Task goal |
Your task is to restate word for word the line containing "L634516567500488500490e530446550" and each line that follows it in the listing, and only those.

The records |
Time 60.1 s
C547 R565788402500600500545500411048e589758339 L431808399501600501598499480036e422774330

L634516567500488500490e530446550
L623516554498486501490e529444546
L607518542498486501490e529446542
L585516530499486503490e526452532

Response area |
L634516567500488500490e530446550
L623516554498486501490e529444546
L607518542498486501490e529446542
L585516530499486503490e526452532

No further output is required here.